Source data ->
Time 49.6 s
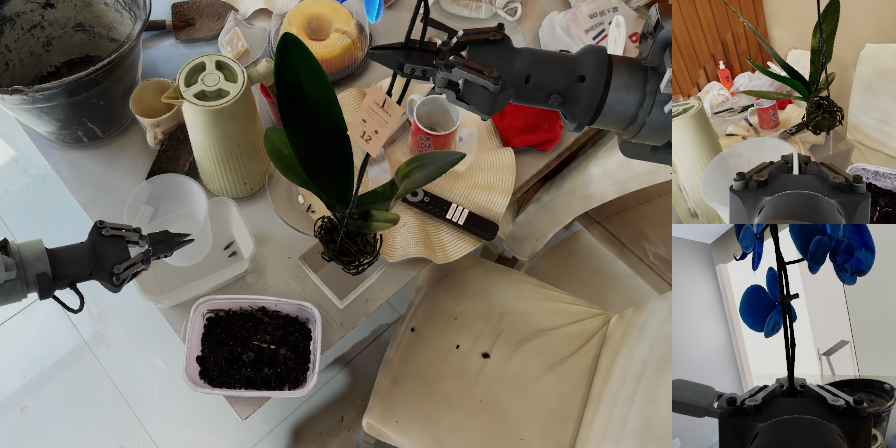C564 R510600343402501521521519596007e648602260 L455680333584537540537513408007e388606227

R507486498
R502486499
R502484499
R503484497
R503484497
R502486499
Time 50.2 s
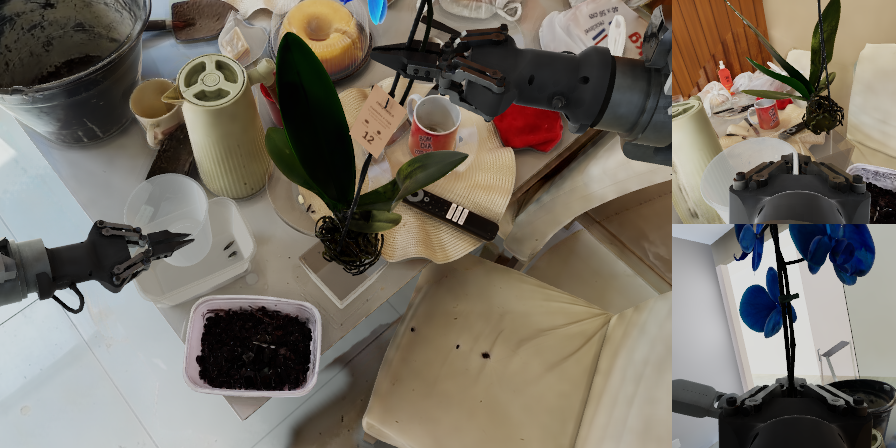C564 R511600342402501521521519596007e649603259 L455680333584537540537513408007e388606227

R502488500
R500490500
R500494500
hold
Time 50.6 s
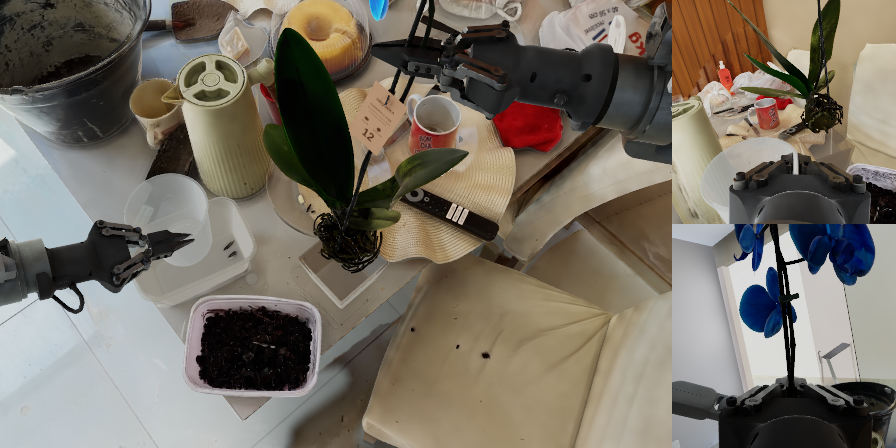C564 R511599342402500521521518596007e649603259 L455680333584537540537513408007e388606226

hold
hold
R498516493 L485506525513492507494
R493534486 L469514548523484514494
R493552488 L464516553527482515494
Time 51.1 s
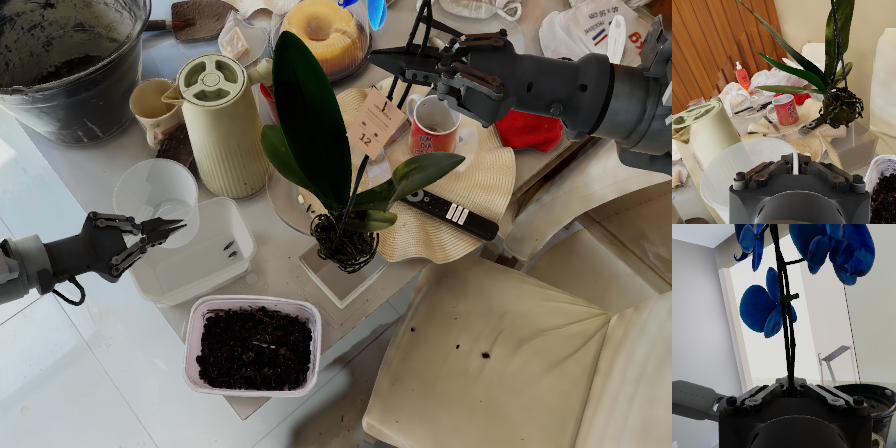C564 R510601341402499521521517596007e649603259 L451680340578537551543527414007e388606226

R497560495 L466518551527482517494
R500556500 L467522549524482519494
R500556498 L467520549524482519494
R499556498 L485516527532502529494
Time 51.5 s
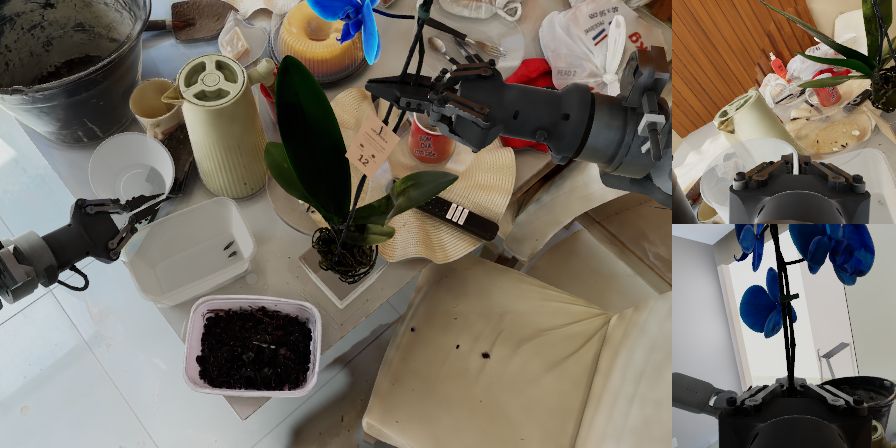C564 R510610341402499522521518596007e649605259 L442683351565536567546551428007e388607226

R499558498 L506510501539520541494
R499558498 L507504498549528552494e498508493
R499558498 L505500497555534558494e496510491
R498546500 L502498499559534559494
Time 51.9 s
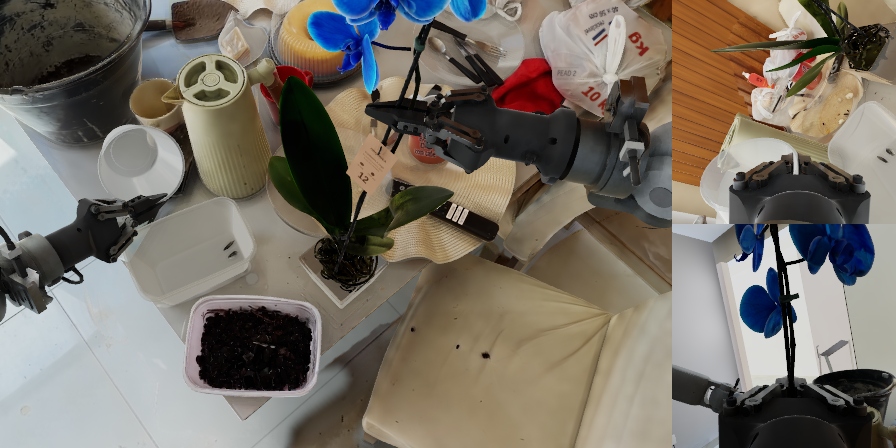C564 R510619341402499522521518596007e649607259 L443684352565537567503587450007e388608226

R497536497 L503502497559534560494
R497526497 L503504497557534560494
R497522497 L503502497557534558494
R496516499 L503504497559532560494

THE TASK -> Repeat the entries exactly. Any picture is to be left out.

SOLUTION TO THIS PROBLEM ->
Time 49.6 s
C564 R510600343402501521521519596007e648602260 L455680333584537540537513408007e388606227

R507486498
R502486499
R502484499
R503484497
R503484497
R502486499
Time 50.2 s
C564 R511600342402501521521519596007e649603259 L455680333584537540537513408007e388606227

R502488500
R500490500
R500494500
hold
Time 50.6 s
C564 R511599342402500521521518596007e649603259 L455680333584537540537513408007e388606226

hold
hold
R498516493 L485506525513492507494
R493534486 L469514548523484514494
R493552488 L464516553527482515494
Time 51.1 s
C564 R510601341402499521521517596007e649603259 L451680340578537551543527414007e388606226

R497560495 L466518551527482517494
R500556500 L467522549524482519494
R500556498 L467520549524482519494
R499556498 L485516527532502529494
Time 51.5 s
C564 R510610341402499522521518596007e649605259 L442683351565536567546551428007e388607226

R499558498 L506510501539520541494
R499558498 L507504498549528552494e498508493
R499558498 L505500497555534558494e496510491
R498546500 L502498499559534559494
Time 51.9 s
C564 R510619341402499522521518596007e649607259 L443684352565537567503587450007e388608226

R497536497 L503502497559534560494
R497526497 L503504497557534560494
R497522497 L503502497557534558494
R496516499 L503504497559532560494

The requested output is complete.